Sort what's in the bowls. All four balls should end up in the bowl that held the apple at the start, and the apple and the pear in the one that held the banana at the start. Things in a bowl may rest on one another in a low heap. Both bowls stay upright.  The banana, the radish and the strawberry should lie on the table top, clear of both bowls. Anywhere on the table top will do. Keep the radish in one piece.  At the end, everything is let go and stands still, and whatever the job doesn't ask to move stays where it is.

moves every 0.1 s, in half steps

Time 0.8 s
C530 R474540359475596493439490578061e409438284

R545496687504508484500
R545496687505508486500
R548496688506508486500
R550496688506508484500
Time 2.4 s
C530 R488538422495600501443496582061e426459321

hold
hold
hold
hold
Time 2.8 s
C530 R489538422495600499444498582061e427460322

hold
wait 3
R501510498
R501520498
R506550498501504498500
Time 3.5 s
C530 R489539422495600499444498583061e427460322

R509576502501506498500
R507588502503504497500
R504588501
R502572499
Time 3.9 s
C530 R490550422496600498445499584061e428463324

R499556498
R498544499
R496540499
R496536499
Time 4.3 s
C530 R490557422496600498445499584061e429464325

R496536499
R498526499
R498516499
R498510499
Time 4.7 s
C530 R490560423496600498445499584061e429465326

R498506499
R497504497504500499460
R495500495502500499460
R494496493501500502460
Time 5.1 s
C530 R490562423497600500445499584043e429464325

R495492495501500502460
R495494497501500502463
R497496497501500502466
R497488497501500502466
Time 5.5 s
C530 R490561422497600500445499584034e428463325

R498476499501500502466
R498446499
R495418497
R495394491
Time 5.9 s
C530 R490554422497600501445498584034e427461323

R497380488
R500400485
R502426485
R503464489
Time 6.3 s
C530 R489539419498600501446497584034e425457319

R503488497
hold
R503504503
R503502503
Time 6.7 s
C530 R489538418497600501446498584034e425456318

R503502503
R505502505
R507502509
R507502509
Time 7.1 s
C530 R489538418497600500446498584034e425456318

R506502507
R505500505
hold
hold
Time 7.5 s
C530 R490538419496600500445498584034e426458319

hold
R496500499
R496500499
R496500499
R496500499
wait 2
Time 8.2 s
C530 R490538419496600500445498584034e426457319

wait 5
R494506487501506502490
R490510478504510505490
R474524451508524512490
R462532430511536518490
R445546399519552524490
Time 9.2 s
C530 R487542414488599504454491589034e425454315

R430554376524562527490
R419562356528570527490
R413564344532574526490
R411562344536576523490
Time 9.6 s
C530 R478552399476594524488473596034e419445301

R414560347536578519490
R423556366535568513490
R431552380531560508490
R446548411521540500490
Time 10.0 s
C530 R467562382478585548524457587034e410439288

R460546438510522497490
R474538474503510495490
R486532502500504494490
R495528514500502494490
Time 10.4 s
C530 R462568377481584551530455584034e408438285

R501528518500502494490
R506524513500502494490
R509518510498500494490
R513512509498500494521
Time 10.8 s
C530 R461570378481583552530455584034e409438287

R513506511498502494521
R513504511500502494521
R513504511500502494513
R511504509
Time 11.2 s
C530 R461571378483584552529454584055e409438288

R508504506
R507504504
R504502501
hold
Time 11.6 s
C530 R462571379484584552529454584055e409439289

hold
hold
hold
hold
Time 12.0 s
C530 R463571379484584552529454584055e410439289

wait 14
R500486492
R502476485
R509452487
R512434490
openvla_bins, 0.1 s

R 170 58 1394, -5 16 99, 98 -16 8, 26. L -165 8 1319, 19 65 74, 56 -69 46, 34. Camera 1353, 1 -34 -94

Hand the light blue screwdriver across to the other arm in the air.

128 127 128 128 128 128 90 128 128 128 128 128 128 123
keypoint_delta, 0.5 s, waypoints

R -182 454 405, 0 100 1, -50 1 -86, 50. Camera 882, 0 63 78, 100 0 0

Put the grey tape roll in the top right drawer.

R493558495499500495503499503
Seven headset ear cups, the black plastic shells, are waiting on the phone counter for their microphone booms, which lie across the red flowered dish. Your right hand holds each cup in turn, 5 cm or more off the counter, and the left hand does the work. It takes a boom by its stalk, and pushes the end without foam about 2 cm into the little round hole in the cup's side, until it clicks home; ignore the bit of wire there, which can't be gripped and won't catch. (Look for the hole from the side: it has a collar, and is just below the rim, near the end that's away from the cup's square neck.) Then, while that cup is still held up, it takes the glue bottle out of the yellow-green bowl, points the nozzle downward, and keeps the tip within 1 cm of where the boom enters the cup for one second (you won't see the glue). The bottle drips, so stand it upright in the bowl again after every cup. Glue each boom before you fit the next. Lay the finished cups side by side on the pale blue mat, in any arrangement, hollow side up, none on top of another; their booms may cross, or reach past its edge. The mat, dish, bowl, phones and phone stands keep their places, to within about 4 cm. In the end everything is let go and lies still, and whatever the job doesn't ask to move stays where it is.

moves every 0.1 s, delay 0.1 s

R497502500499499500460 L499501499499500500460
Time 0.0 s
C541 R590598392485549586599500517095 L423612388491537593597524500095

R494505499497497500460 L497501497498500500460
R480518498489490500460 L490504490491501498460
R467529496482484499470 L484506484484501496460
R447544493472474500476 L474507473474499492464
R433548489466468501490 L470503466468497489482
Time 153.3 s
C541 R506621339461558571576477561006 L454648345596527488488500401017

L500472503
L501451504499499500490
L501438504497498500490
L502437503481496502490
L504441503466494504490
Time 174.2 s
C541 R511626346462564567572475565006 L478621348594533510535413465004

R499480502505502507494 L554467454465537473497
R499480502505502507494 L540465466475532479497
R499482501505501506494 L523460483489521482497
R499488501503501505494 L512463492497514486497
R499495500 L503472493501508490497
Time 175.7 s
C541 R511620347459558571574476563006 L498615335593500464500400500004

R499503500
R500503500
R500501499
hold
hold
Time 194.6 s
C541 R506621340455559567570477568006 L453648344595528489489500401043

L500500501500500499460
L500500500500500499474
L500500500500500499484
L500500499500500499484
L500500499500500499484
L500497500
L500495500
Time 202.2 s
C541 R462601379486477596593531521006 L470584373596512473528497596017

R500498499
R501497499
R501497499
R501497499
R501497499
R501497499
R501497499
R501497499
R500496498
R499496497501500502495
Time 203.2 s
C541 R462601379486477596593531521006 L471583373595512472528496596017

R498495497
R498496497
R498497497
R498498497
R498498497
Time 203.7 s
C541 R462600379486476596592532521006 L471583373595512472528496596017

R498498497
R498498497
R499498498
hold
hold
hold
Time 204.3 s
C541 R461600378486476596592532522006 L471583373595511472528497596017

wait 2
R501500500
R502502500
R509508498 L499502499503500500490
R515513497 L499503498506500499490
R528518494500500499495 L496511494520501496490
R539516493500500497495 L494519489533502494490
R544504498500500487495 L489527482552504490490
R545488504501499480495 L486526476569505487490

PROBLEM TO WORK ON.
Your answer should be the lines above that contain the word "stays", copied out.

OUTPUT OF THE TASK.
Sort what's in the bowls. All four balls should end up in the bowl that held the apple at the start, and the apple and the pear in the one that held the banana at the start. Things in a bowl may rest on one another in a low heap. Both bowls stay upright.  The banana, the radish and the strawberry should lie on the table top, clear of both bowls. Anywhere on the table top will do. Keep the radish in one piece.  At the end, everything is let go and stands still, and whatever the job doesn't ask to move stays where it is.
Seven headset ear cups, the black plastic shells, are waiting on the phone counter for their microphone booms, which lie across the red flowered dish. Your right hand holds each cup in turn, 5 cm or more off the counter, and the left hand does the work. It takes a boom by its stalk, and pushes the end without foam about 2 cm into the little round hole in the cup's side, until it clicks home; ignore the bit of wire there, which can't be gripped and won't catch. (Look for the hole from the side: it has a collar, and is just below the rim, near the end that's away from the cup's square neck.) Then, while that cup is still held up, it takes the glue bottle out of the yellow-green bowl, points the nozzle downward, and keeps the tip within 1 cm of where the boom enters the cup for one second (you won't see the glue). The bottle drips, so stand it upright in the bowl again after every cup. Glue each boom before you fit the next. Lay the finished cups side by side on the pale blue mat, in any arrangement, hollow side up, none on top of another; their booms may cross, or reach past its edge. The mat, dish, bowl, phones and phone stands keep their places, to within about 4 cm. In the end everything is let go and lies still, and whatever the job doesn't ask to move stays where it is.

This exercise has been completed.